Scientists identified mechanisms that generate more frequent thunderstorms

Scientists identified a mechanism by which small particles in the atmosphere can generate more frequent thunderstorms.

Natural and anthropogenic aerosols play a significant role in developing convective clouds, and more specifically, thunderstorms. Numerous studies also suggest that thunderstorms are often stronger in the presence of high concentrations of aerosols.

Well, the association between aerosols and thunderstorms are being studied for decades, but the mechanism behind this is not well-understood.

MIT scientists seem to figure out the mechanism through which aerosols shoot up thunderstorms in tropical regions.

Scientists used idealized simulations of cloud dynamics. They discovered that aerosols’ high concentrations increase the humidity in the air surrounding clouds, hence enhancing thunderstorm activity.

This new mechanism is being called as ‘humidity-entrainment’ mechanism.
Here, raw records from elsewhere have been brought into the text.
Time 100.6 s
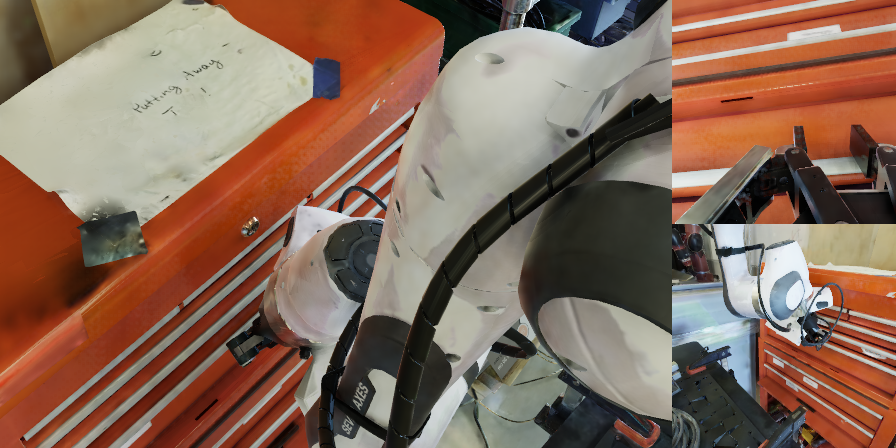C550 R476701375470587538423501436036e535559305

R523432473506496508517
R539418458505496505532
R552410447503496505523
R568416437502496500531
It could be used in weather and climate models to predict how a region’s thunderstorm activity might vary with changing aerosol levels.

Tim Cronin, assistant professor of atmospheric science at MIT, said“It’s possible that, by cleaning up pollution, places might experience fewer storms. Overall, this provides a way that humans may have a footprint on the climate that we haven’t appreciated much in the past.”

The idealized model used in the study simulates the dynamics of clouds in a volume representing Earth’s atmosphere over a 128-kilometer-wide square of the tropical ocean. The box is divided into the grid so that scientists can observe how parameters like relative humidity change in individual grid cells as they tune certain conditions in the model.

When scientists ran simulations, it represented the effects of increased aerosol concentrations by increasing the concentration of water droplets in clouds. They then suppressed the processes thought to drive two previously proposed mechanisms to see if thunderstorms still increased when they turned up aerosol concentrations.

When these processes were shut off, the simulation still generated more intense thunderstorms with higher aerosol concentrations.

Abbott said, “That told us these two previously proposed ideas weren’t what were producing changes in convection in our simulations.”

By digging through the literature on cloud dynamics, scientists found previous work highlighting a relationship between cloud temperature and the humidity of the surrounding air. These studies showed that as clouds rise, they mix with the clear air around them, evaporating some of their moisture and, as a result cooling the clouds themselves.

If the surrounding air is dry, it can soak up more of a cloud’s moisture and bring down its internal temperature, such that the cloud, laden with cold air, is slower to rise through the atmosphere. On the other hand, if the surrounding air is relatively humid, the cloud will be warmer as it evaporates and will rise more quickly, generating an updraft that could spin up into a thunderstorm.

Scientists wondered whether this mechanism might be at play in aerosols’ effect on thunderstorms. If a cloud contains many aerosol particles that suppress rain, it might be able to evaporate more water to its surroundings. In turn, this could increase the humidity of the surrounding air, providing a more favorable environment for the formation of thunderstorms. This chain of events, therefore, could explain aerosols’ link to thunderstorm activity.

They tested this idea using the same simulation, noting the temperature and relative humidity of each grid cell in and around clouds as they increased the aerosol concentration in the simulation. The concentrations they set ranged from low-aerosol conditions similar to remote regions over the ocean to high-aerosol environments similar to relatively polluted air near urban areas.

They found that low-lying clouds with high aerosol concentrations were less likely to rain out. Instead, these clouds evaporated water to their surroundings, creating a sticky layer of air that made it easier for air to rise quickly through the atmosphere as strong, storm-brewing updrafts.

Abbott said, “After you’ve established this humid layer relatively low in the atmosphere, you have a bubble of warm and moist air that can act as a seed for a thunderstorm. That bubble will have an easier time ascending to altitudes of 10 to15 kilometers, which is the depth clouds need to grow to act as thunderstorms.”

“This ‘humidity-entrainment’ mechanism, in which aerosol-laden clouds mix with and change the humidity of the surrounding air, seems to be at least one explanation for how aerosols drive thunderstorm formation, particularly in tropical regions where the air, in general, is relatively humid.”

“We’ve provided a new mechanism that should give you a reason to predict stronger thunderstorms in parts of the world with lots of aerosols.”

The results of this study are published in the journal Science.